Небо помнить будет (СИ) - Елена Грановская
Констан, позволив Лексену некоторое время изучить его, дал юноше возможность отвечать за новые события. Бруно пыхтел и неистово впитывал уступчивые губы Дюмеля, словно жаждущий, пивший воду в пустыне, кажущуюся сладким природным нектаром. Он вцепился в голые плечи Констана и переместил свои поцелуи ниже. Пока Бруно ласкал его грудь, Дюмель расстегнул ему брюки и потянул вниз. Лексен молниеносно освободил себя от белья и отбросил в сторону. Из кармана брюк на пол вылетели коробок спичек и три сигареты. Следом за брюками туда же полетела и рубашка юноши.
Тело Констана, волнующее юношеские мысли, освобождено от одежды. Сердце Бруно, и до того разогнавшееся до скорости паровоза, забилось с увеличенной радостью. Наконец-то. Теперь Дюмель доступен ему весь. Разгоряченные тела молодых людей вспыхнули, чувства стонали, требуя высвободиться. Дюмель послушно снял рубашку и обнял Лексена, опускаясь на матрас в его объятиях. Раскрасневшийся от удовольствия Бруно сладостно выдыхал, счастливо глядя на Дюмеля.
Дюмель, разомкнув руки, поцеловал его в шею, скользнул вниз и провел губами по юной широкой груди, горячей и взволнованной, с редкими островками волос. Внешне Бруно уже превращался в мужчину. Дюмель осторожно взглянул на него.
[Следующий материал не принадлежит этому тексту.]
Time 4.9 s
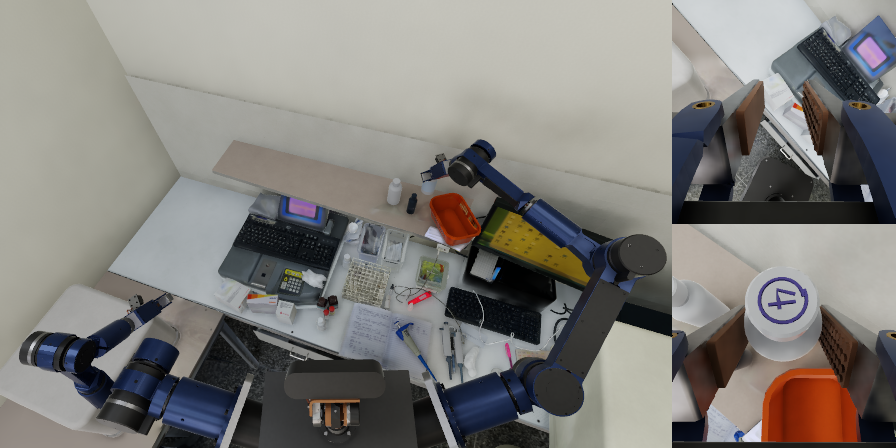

Лексен, часто дыша, приоткрыл рот и подрагивал от возбуждения, взгляд его лишился осознанности: он находился под властью скорого восторга. Констан склонился над ним вновь и поцеловал в сердце — жилу жизни. Далее вниз, по светлой и чистой коже, ниже уже похолодевшей от нетерпения и томительного ожидания, до пупка — средоточия жизни. Лексен издал короткий стон, похожий на всхлип, запрокинул голову и схватил Дюмеля за руки, сжав их. Констан остановился на мгновения, приникнув губами к его животу, закрыв глаза. Живот Лексена в волнении поднимался и опускался. Вскоре Дюмель почувствовал, как хватка Бруно ослабла.
Наконец Дюмель достиг ли́нги, согласно древнеиндийскому течению символа производящей силы. Он не мог больше ждать, как и Лексен. Спустя мгновение его губы коснулись начала всего, встретившись с напряженным ожиданием, готовым излиться в чувственном, ранее не ведомом телесном восторге, который испытываешь, связуя себя с любимым человеком. Глаза Бруно распахнулись от вала ощущений, уносивших его в далекую высь. Всё его тело натянулось. Он испытывал высшее наслаждение, вцепившись в матрас, захлебываясь насильно упрятанными в груди стонами, которые стремились вырваться, и задыхался в чарующей, пламенной неге.
Дюмель ласкал дающего жизнь, не знавшего истинной, любящей близости, которую он теперь дарил с неописуемой нежностью. Бруно, едва отойдя от первой сладострастной волны, поглаживал волосы Констана, раскинувшись на кровати, полностью вручив себя Дюмелю.
Выглянувшая из ночных облаков большая яркая луна осветила лучом молодые тела, обнажив перед небом их связь. Казалось, они очутились в луче театрального прожектора, а зрители — звезды — смеются над ними, вышучивая их желания, и осуждают их, предавших своих родных. Едва свет скроется за очередным облаком-занавесом, ехидно оскалившаяся луна преподнесет услужливым звездам свой луч — кинопленку, запечатлевшую их физическое и духовное единение, а звезды, маленькие паршивцы, перекидывая запись из рук в руки, донесут ее до родных. Луч скользнет в комнаты благовоспитанных родителей, устремится к их голове, внедрится в их сны и покажет скрываемую обоими тайну…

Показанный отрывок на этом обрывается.